Pas de retrait d'une décision créatrice de droits entachée d'un vice « danthonysable »
Dans sa décision du 7 février 2020, le Conseil d’État se prononce sur la conciliation des jurisprudences connues dites Ternon et Danthony en posant le principe selon lequel l’administration, de sa propre initiative ou à la demande d’un tiers, ne peut pas retirer ou abroger une décision créatrice de droit affectée d’un vice «Danthonysable », même dans le délai de quatre mois suivant la prise de cette décision.
Il s’agissait, dans cette affaire, du détachement d’une fonctionnaire qui avait été pris sans la consultation préalable pourtant obligatoire de la commission administrative paritaire.
La requérante avait saisi le Conseil d’Etat de la décision du maire portant retrait de sa nomination en qualité de directrice générale des services de la commune.
Le retrait de cette décision était motivé par l’illégalité de la mesure qui n’avait pas été précédée de la CAP.
La jurisprudence dite Ternon, désormais codifiée à l’article L. 242-1 du code des relations entre le public et l’administration, prévoit que :
« L’administration ne peut abroger ou retirer une décision créatrice de droits de sa propre initiative ou sur la demande d’un tiers que si elle est illégale et si l’abrogation ou le retrait intervient dans le délai de quatre mois suivant la prise de cette décision ».
Aux termes de sa jurisprudence Danthony , le Conseil d’Etat a précisé que :
« si les actes administratifs doivent être pris selon les formes et conformément aux procédures prévues par les lois et règlements, un vice affectant le déroulement d’une procédure administrative préalable, suivie à titre obligatoire ou facultatif, n’est de nature à entacher d’illégalité la décision prise que s’il ressort des pièces du dossier qu’il a été susceptible d’exercer, en l’espèce, une influence sur le sens de la décision prise ou qu’il a privé les intéressés d’une garantie » (CE, ass., 23 déc. 2011, n° 335033, Danthony)

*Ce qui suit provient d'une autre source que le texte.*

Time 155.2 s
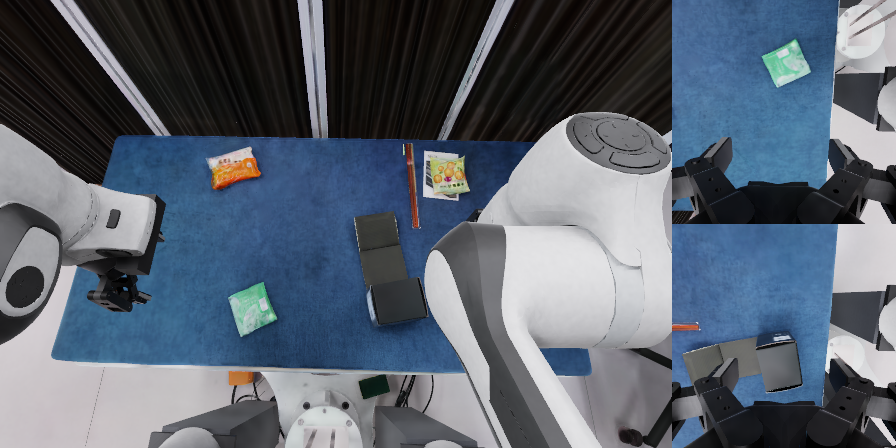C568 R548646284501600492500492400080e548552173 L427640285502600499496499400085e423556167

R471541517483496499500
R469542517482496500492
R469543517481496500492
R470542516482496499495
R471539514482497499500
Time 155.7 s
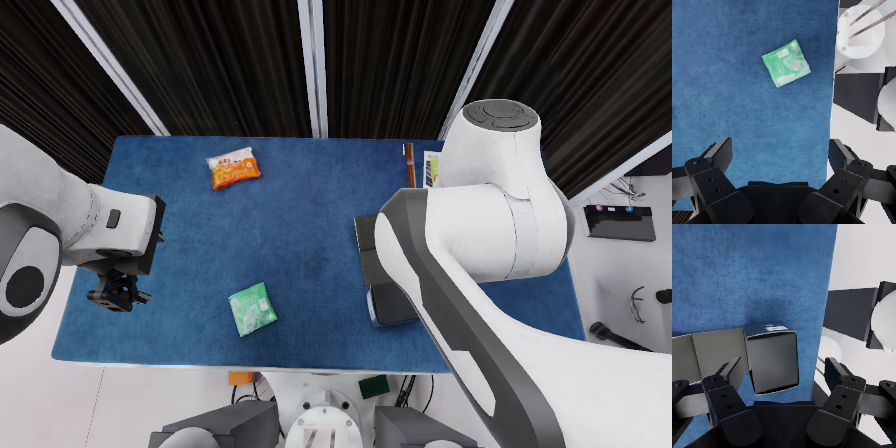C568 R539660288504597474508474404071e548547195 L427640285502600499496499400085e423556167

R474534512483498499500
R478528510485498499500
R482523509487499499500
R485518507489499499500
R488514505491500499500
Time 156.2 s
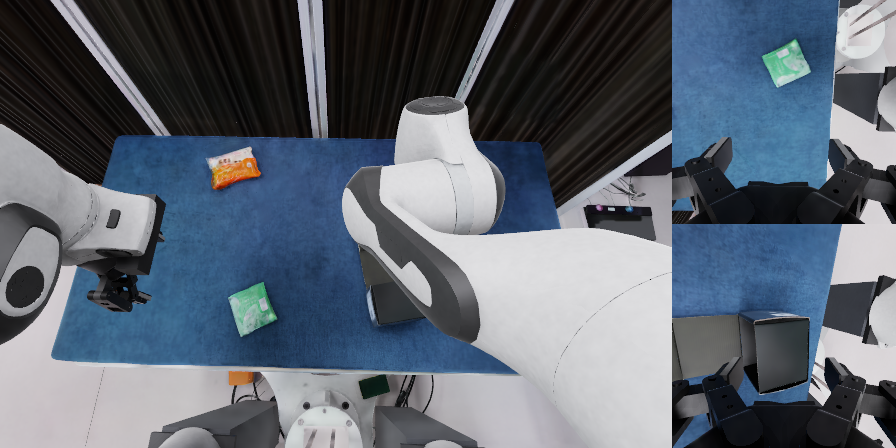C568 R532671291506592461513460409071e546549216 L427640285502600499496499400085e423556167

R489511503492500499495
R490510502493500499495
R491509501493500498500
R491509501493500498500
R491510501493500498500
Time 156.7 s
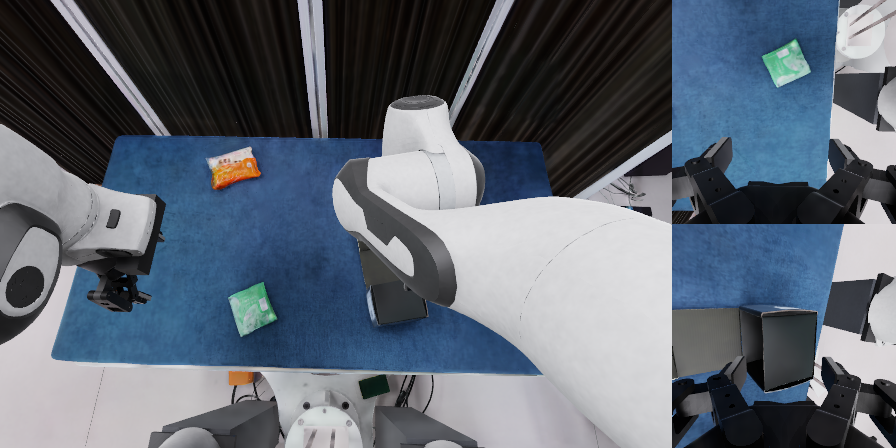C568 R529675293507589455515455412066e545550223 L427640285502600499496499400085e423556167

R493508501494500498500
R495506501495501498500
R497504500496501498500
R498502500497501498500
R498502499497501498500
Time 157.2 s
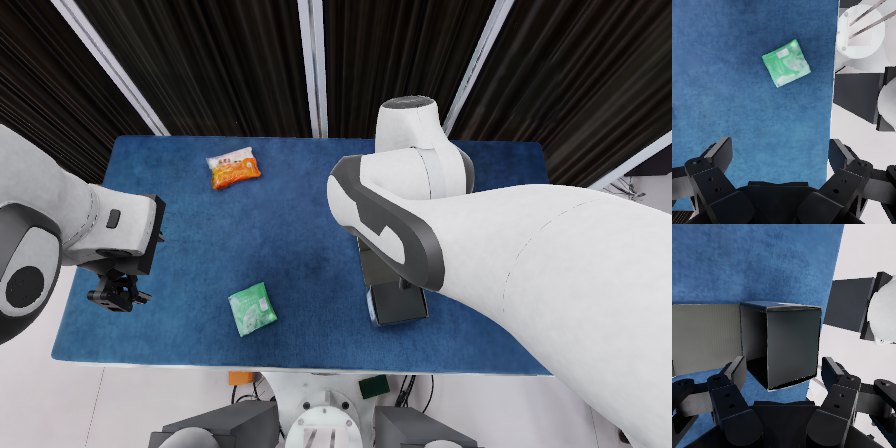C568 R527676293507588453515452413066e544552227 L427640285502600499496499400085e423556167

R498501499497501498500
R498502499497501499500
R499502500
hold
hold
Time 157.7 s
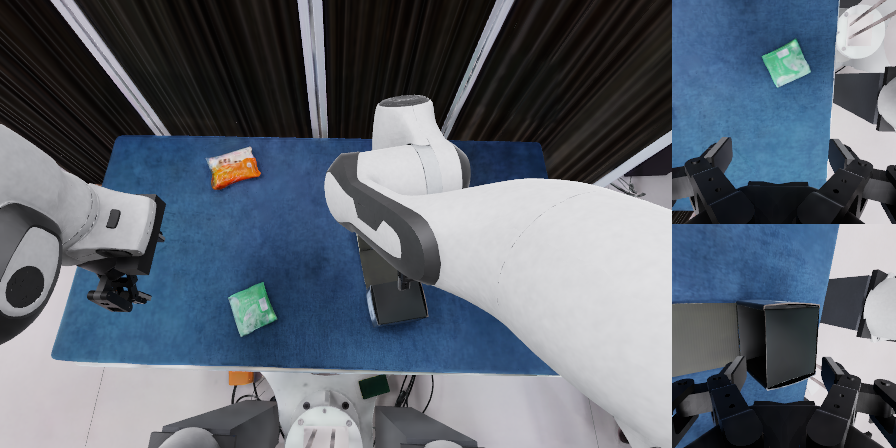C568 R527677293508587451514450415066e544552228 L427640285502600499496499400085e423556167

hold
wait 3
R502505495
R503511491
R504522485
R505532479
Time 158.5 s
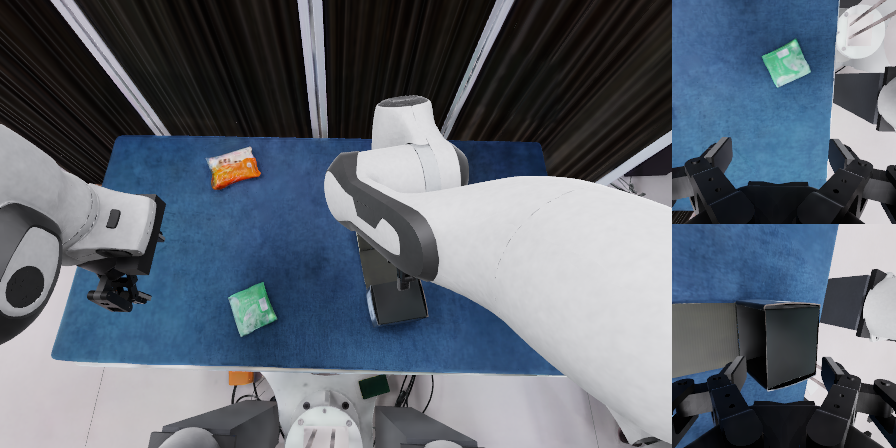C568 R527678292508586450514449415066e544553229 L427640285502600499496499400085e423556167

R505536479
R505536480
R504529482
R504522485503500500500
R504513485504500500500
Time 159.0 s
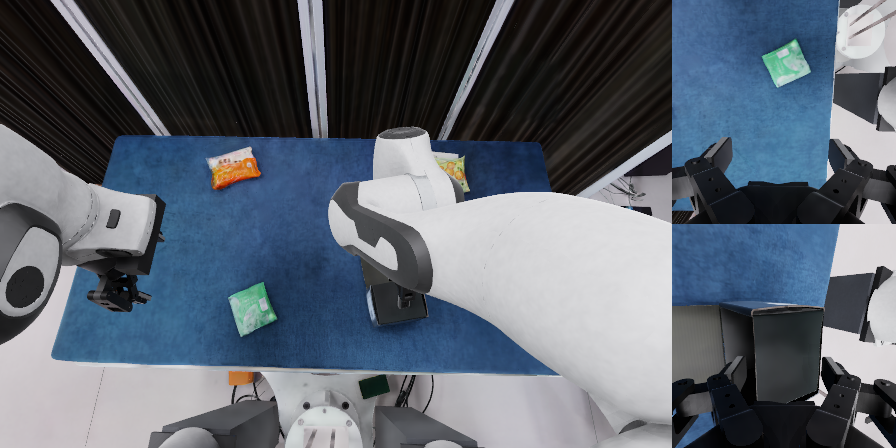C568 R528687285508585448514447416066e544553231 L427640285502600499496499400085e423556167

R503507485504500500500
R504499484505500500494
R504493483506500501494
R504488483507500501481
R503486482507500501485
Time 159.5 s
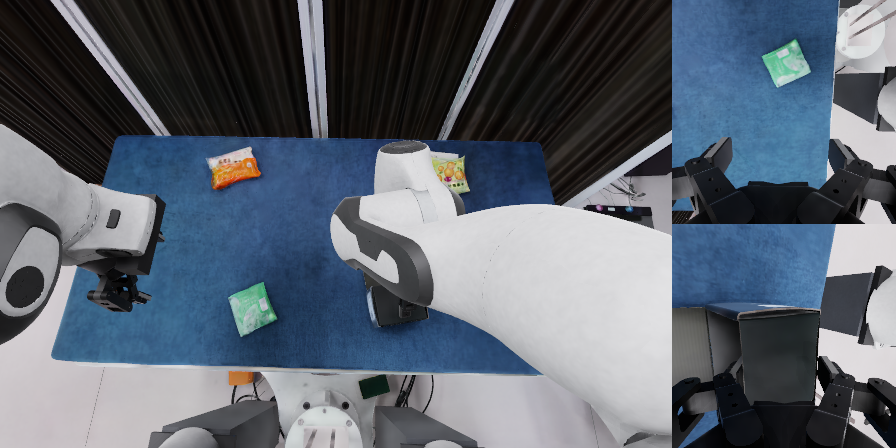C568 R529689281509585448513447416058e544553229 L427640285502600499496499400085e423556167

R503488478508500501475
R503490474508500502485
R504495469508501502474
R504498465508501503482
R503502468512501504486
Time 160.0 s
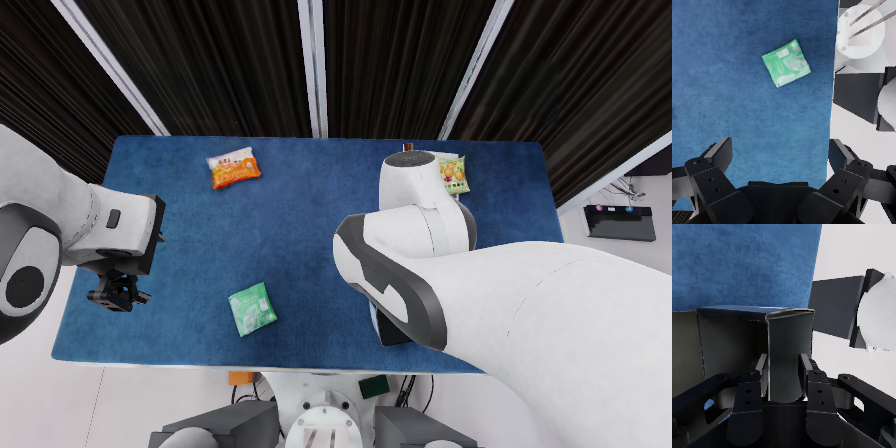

Il résulte de cette dernière jurisprudence Danthony qu’un vice de procédure ne peut entrainer l’illégalité d’une décision que dans deux situations :
• s’il a été susceptible d’exercer une influence sur le sens de la décision ;
• s’il a privé les intéressés d’une garantie.
Par sa décision du 7 février 2020, conciliant les deux jurisprudences évoquées, le Conseil d’Etat a jugé qu’une « décision créatrice de droits, entachée d’un vice, qui n'a pas été susceptible d'exercer une influence sur le sens de cette décision et qui n'a pas privé les intéressés d'une garantie, ne peut être tenue pour illégale et ne peut, en conséquence, être retirée ou abrogée par l'administration de sa propre initiative ou sur la demande d'un tiers, même dans le délai de quatre mois suivant la prise de cette décision ».
En l’espèce, le Conseil d’Etat rappelle que cette absence de consultation de la CAP ne constitue pas un vice régularisable et conclut donc que l’administration pouvait retirer la décision, créatrice de droits, portant détachement dans le délai de quatre mois :
« Toutefois, lorsque la loi ou le règlement prévoit la consultation préalable [d’une CAP] avant la décision de détachement, cette consultation constitue une garantie au bénéfice de l’ensemble des candidats à ce détachement ou susceptibles de l’être. Le défaut de cette consultation préalable ne peut en outre être regardé comme régularisé par la consultation [de la CAP] après la décision que dans les hypothèses où la loi ou le règlement permettent expressément de déroger au caractère préalable de la consultation, hypothèses dans lesquelles il n’est ni établi ni allégué que l’on se soit trouvé en l’espèce »
Cet article n'engage que son auteur.